The cab arrived—and George came out. Leo saw Ian’s face freeze, then fall as if some youthful confidence had just been shattered. “I have clothes,” George said to Leo. He held out two shopping bags. I
an still wore his jeans, but he went for the Leo sweatshirt and the black pullover he’d been wearing before he arrived on the stage.
Lilith was indifferent to the clothes, seemingly impervious to the cold October air. The feathery wrap Ian had given her blew about her.
Leo said to Ian, “She wants you to come.” She paused. “I want you to come.”
“Look, I don’t belong here. I don’t know what I’m supposed to be doing, I—”
“Please,” Lilith said. “Was that your frail in the talking machine?”
“My mother…she was supposed to be here.” He gazed offdown the road.
Leo thought fast. She had to make this work. She had to have Lilith and Ian both.
She took his hand. “At least take a look at my plane.”
“What kind of plane?”
“Come look.”
Glancing back, he allowed her to lead him to the apron where they parked the planes. Her sky blue Gulfstream IV stood under the lights. It was, quite frankly, magnificent. It had better be, for $18 million.
She squeezed Ian’s hand. “Come on, take a look.”
He didn’t move.
She drew him toward the steps. “It’s a really amazing plane.” She started up the steps. Lilith was right behind him, staying close.
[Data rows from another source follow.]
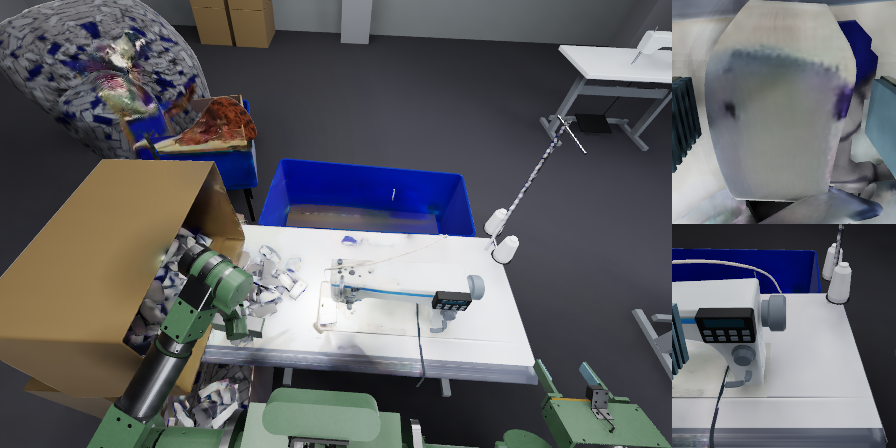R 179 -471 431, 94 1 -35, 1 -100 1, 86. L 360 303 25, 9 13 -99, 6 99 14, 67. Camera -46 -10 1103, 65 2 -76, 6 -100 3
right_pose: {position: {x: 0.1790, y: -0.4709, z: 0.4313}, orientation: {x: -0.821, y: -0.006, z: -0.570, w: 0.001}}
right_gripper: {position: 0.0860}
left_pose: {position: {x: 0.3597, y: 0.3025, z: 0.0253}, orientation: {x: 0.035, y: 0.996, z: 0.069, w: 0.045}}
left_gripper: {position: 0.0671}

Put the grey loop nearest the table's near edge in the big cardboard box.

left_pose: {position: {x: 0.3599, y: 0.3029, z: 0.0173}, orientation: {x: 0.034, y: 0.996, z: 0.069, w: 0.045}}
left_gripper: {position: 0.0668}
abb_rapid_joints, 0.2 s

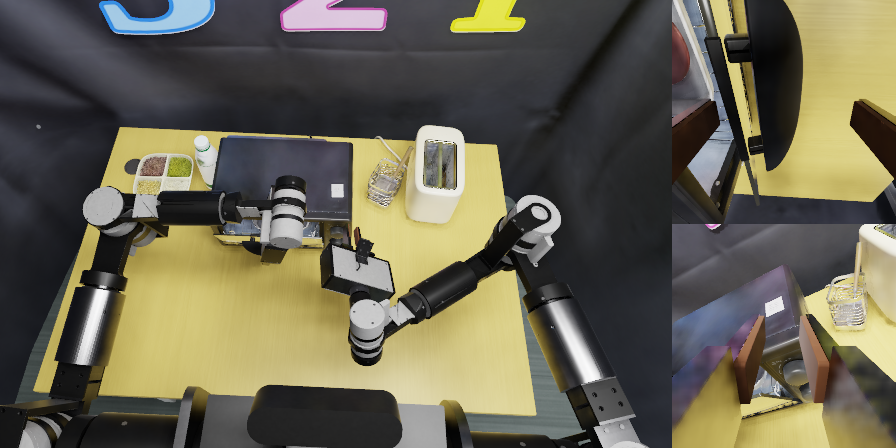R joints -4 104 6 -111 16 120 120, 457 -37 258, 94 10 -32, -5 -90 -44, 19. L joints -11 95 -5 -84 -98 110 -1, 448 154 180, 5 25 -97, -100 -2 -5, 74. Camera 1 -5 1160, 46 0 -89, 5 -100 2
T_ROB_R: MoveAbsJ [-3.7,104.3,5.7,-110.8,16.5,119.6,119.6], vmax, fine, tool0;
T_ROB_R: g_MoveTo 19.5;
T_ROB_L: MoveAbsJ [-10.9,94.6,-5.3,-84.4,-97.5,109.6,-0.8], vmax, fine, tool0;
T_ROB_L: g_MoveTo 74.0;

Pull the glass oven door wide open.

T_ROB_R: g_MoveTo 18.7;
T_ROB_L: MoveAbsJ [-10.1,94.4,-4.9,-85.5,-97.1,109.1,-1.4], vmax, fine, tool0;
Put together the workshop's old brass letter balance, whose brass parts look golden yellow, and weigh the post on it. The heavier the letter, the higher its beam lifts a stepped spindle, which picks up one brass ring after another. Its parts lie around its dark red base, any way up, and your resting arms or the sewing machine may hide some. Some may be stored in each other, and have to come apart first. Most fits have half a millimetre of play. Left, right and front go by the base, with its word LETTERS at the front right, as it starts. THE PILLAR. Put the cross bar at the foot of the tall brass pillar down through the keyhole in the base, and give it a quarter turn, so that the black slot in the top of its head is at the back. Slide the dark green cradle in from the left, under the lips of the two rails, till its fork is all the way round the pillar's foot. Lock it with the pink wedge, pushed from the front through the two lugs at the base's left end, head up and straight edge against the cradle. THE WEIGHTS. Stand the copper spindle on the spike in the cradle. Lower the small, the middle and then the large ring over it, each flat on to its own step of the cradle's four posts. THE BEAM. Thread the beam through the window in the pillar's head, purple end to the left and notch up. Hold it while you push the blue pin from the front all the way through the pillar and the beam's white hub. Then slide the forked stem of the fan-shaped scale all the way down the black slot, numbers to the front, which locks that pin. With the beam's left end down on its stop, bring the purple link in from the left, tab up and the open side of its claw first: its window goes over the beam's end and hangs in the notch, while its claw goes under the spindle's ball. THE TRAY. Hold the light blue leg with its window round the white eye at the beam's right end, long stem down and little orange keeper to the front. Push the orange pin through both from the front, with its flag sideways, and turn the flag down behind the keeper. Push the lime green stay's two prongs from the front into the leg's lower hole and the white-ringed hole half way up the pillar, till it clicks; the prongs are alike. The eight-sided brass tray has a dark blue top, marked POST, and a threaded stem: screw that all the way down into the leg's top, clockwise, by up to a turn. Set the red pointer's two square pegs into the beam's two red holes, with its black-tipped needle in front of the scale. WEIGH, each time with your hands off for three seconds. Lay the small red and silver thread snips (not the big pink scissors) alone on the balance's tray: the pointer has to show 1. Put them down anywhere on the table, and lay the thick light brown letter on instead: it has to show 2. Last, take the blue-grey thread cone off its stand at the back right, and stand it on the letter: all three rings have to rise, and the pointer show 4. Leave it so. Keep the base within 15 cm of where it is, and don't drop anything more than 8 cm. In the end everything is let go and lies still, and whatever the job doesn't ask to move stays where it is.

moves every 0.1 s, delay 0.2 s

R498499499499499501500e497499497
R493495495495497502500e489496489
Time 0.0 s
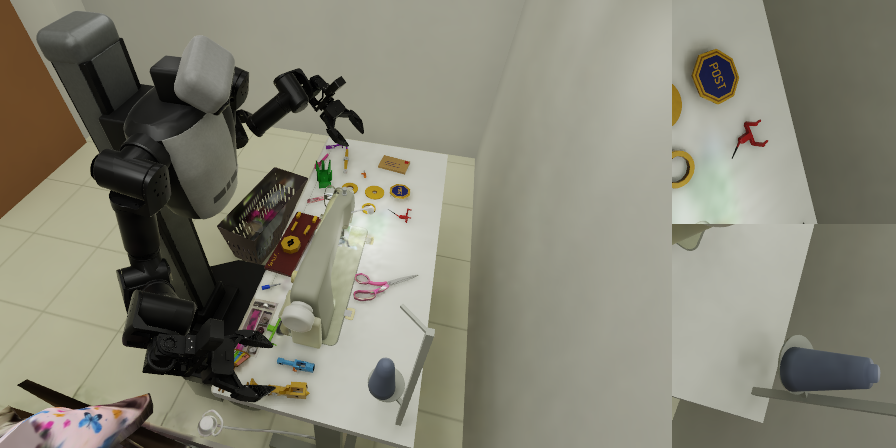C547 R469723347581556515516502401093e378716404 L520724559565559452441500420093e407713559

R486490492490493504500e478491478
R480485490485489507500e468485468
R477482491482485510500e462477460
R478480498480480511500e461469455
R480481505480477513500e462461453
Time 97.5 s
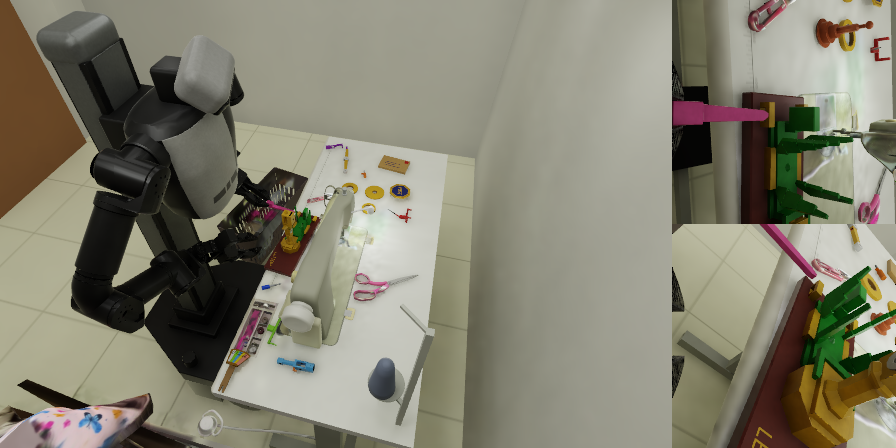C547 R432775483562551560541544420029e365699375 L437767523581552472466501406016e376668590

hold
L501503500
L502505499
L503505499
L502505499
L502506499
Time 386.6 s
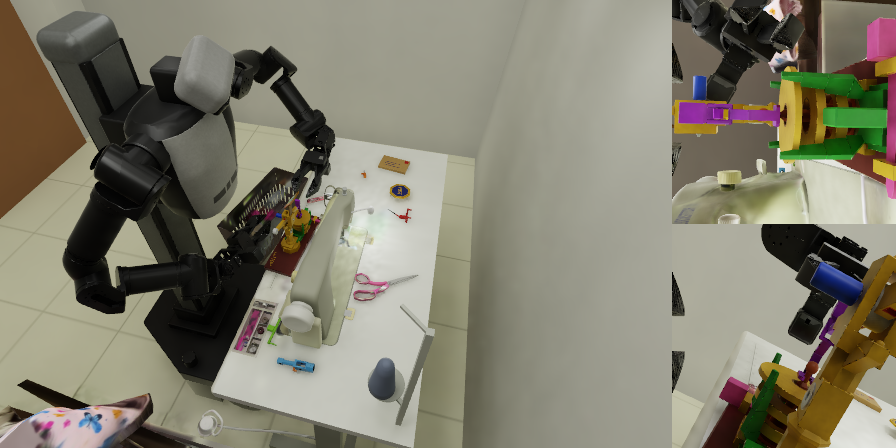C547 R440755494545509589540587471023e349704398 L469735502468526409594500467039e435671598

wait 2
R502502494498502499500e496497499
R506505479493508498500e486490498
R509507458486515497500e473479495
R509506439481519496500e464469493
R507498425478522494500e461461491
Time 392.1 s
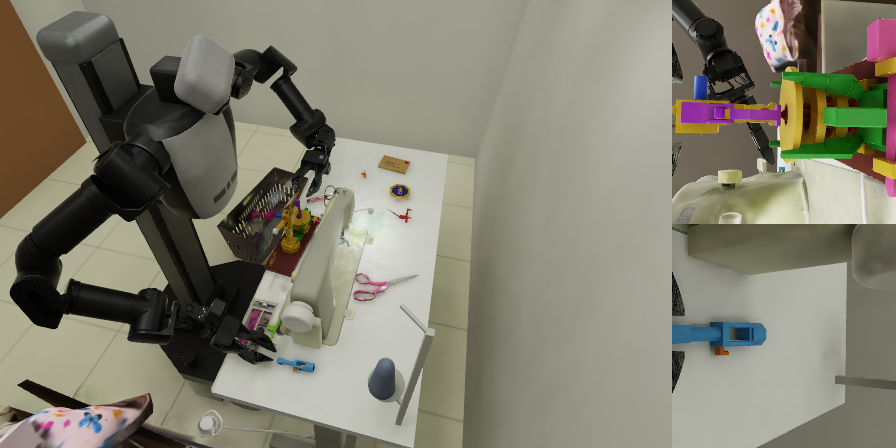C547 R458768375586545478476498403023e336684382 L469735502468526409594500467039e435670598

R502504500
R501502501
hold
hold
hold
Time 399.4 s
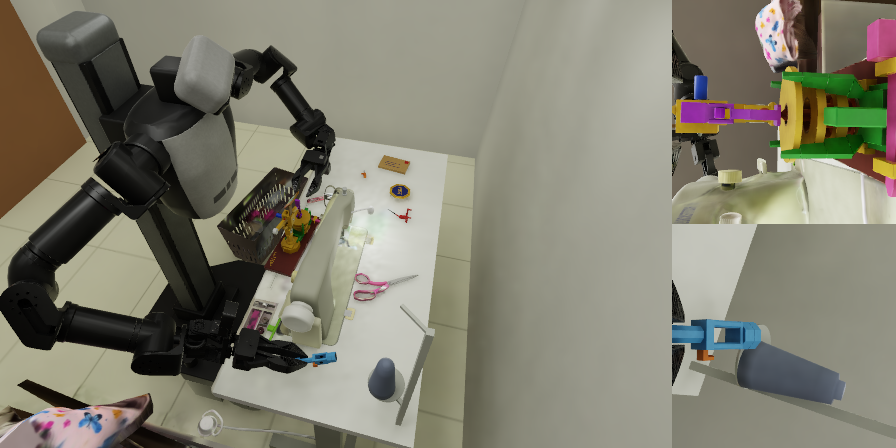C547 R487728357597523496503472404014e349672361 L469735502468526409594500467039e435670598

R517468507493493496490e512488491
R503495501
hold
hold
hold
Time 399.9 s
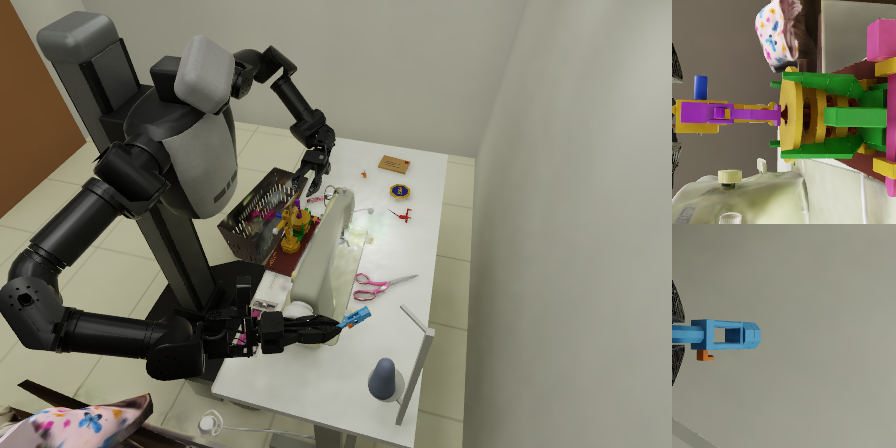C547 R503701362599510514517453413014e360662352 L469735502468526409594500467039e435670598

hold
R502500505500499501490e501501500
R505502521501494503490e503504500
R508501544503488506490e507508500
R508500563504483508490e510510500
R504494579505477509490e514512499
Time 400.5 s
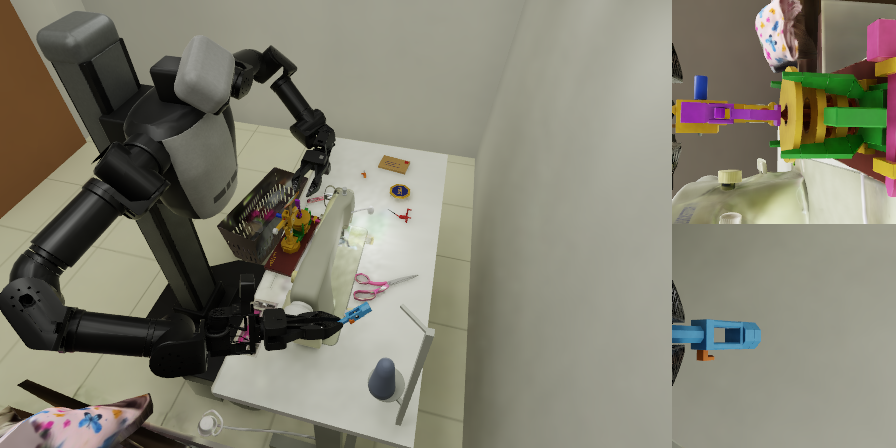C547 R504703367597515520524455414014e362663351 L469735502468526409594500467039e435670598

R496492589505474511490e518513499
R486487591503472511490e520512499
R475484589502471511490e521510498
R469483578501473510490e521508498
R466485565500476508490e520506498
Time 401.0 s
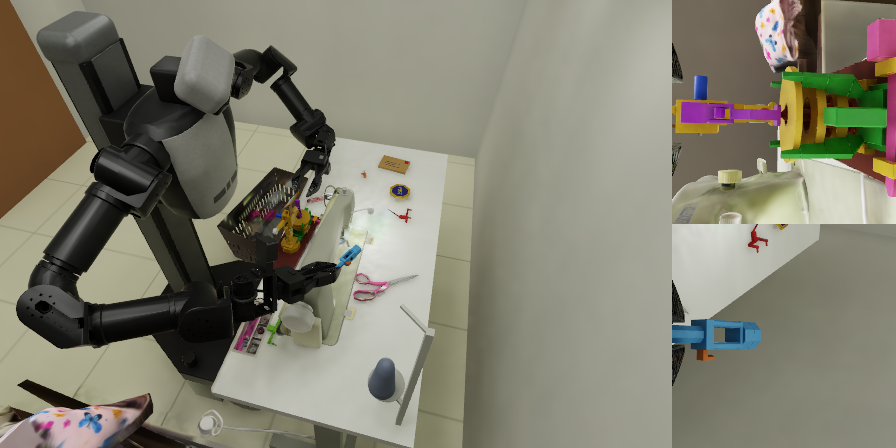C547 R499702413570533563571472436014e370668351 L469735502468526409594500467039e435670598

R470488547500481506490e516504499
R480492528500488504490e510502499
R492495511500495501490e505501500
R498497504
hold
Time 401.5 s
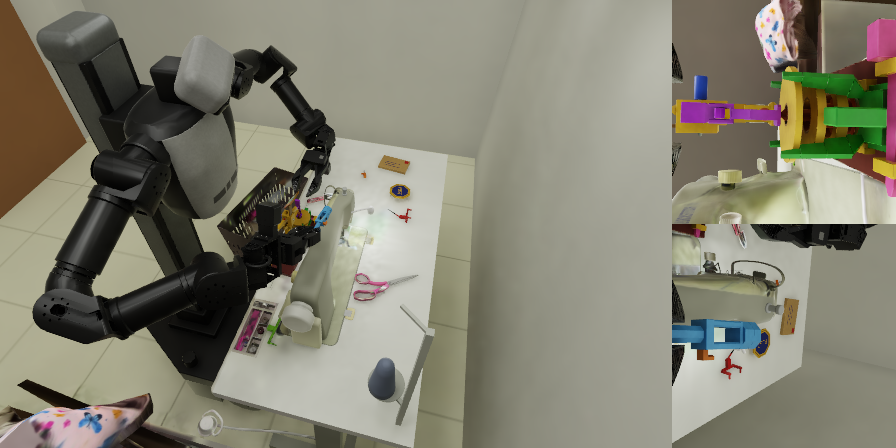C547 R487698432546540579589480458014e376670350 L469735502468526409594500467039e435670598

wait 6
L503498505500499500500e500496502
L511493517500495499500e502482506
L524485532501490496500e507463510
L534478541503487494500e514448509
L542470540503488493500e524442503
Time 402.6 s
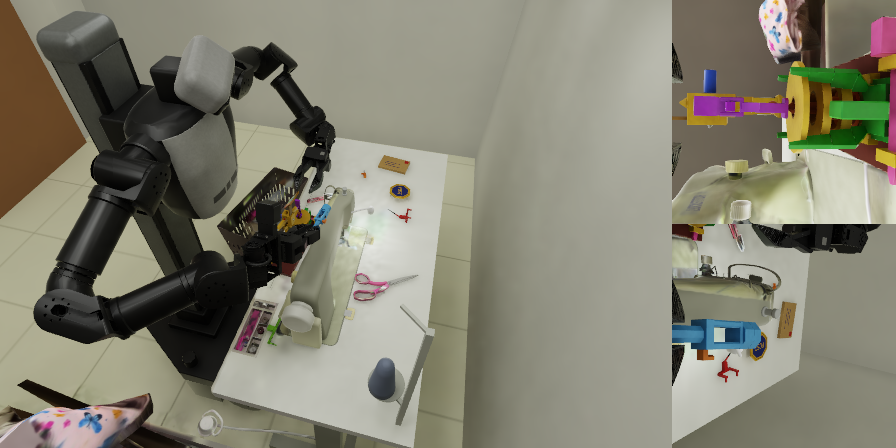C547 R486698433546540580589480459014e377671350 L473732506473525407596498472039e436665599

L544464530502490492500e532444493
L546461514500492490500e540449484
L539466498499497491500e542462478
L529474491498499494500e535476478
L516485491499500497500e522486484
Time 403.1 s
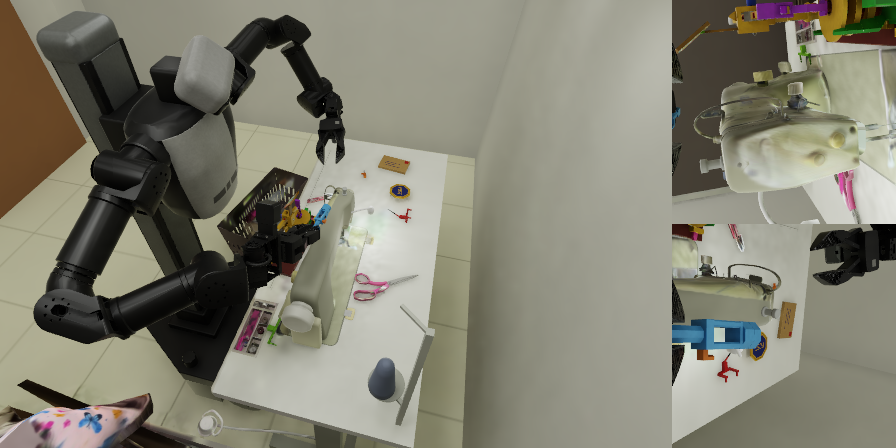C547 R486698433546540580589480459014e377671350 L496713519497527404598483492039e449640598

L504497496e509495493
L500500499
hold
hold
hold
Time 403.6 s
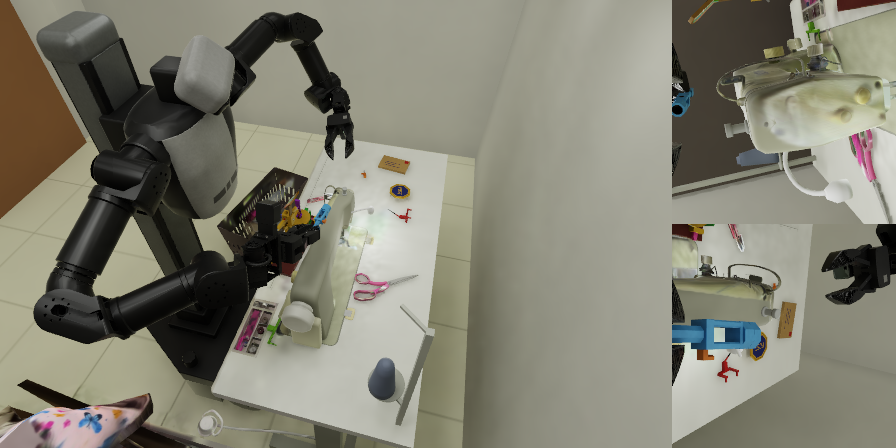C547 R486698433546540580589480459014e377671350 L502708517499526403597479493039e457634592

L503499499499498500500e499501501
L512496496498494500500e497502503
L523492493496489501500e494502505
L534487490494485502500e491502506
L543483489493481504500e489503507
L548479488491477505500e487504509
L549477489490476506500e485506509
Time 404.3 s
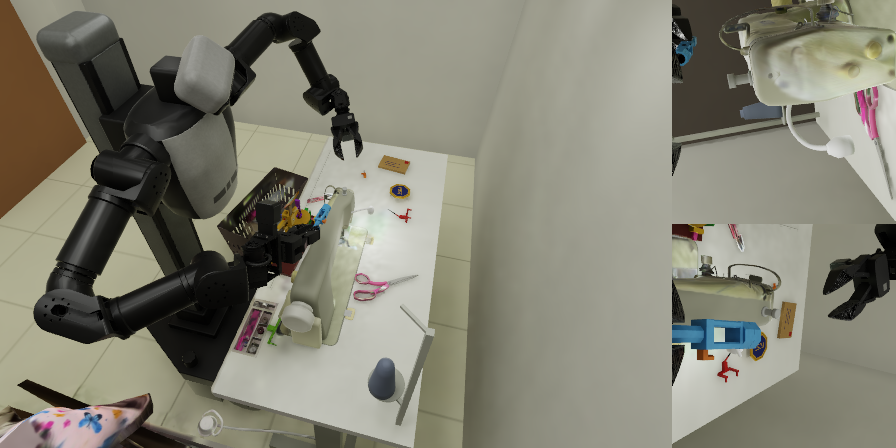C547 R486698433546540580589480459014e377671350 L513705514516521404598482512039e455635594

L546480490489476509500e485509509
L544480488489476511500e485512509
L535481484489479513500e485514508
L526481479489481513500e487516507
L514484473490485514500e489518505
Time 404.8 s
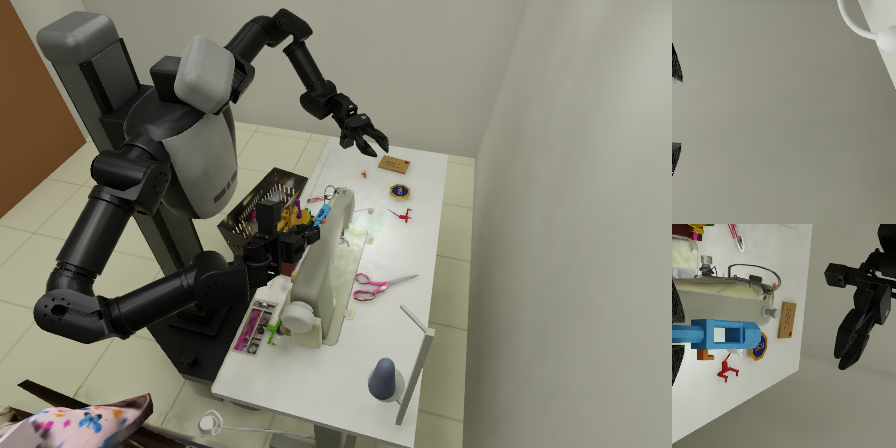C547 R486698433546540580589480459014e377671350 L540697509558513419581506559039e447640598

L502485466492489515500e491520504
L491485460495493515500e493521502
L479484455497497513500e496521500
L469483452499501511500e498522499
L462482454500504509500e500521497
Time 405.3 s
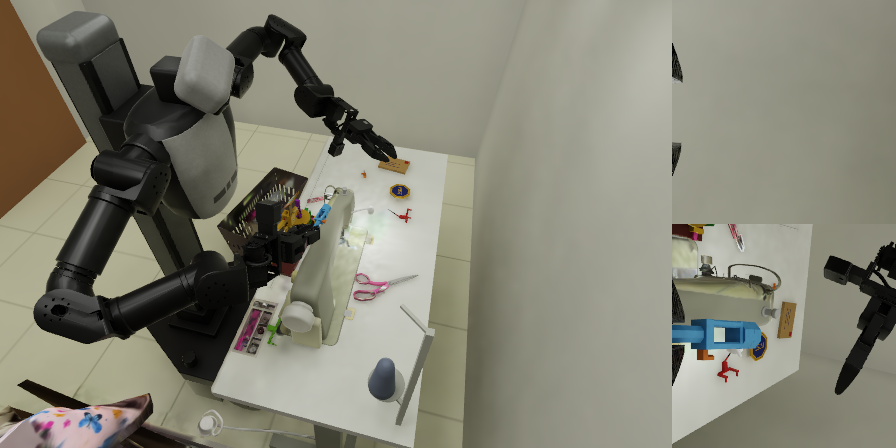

Leo saw that she was discreetly cutting off his escape. So they were kidnapping him. Paul Ward’s kid? Oh, well.
“Hey, Lauren, hey, Jack,” she called to her pilots as they entered. “Ready to roll?”
“We’re cleared,” Lauren said. “Not a lot of traffic at this hour.”
“Lauren’s my pilot. Timmy?”
The attendant was in the galley. He came forward and drew the door closed. “Have a seat,” Leo said.
Ian said, “Look, I better not do this.”
Lilith laid an arm around his shoulders. “Don’t let it get to you, kid. It’s gonna be one hell of a ride.”
For part of the taxi, Lilith stood like a sentinel, close to Ian, who had sunk down in one of the armchairs. Leo had her plane decorated like a comfortable den from a lovely home circa about 1920. Forward was her bedroom, all chintz and girlish frills. The couches and chairs in this compartment made into beds. It didn’t look like it, but she could sleep twelve in here, slumber-party style. With the plane’s six-thousand-mile range, that capability came in handy.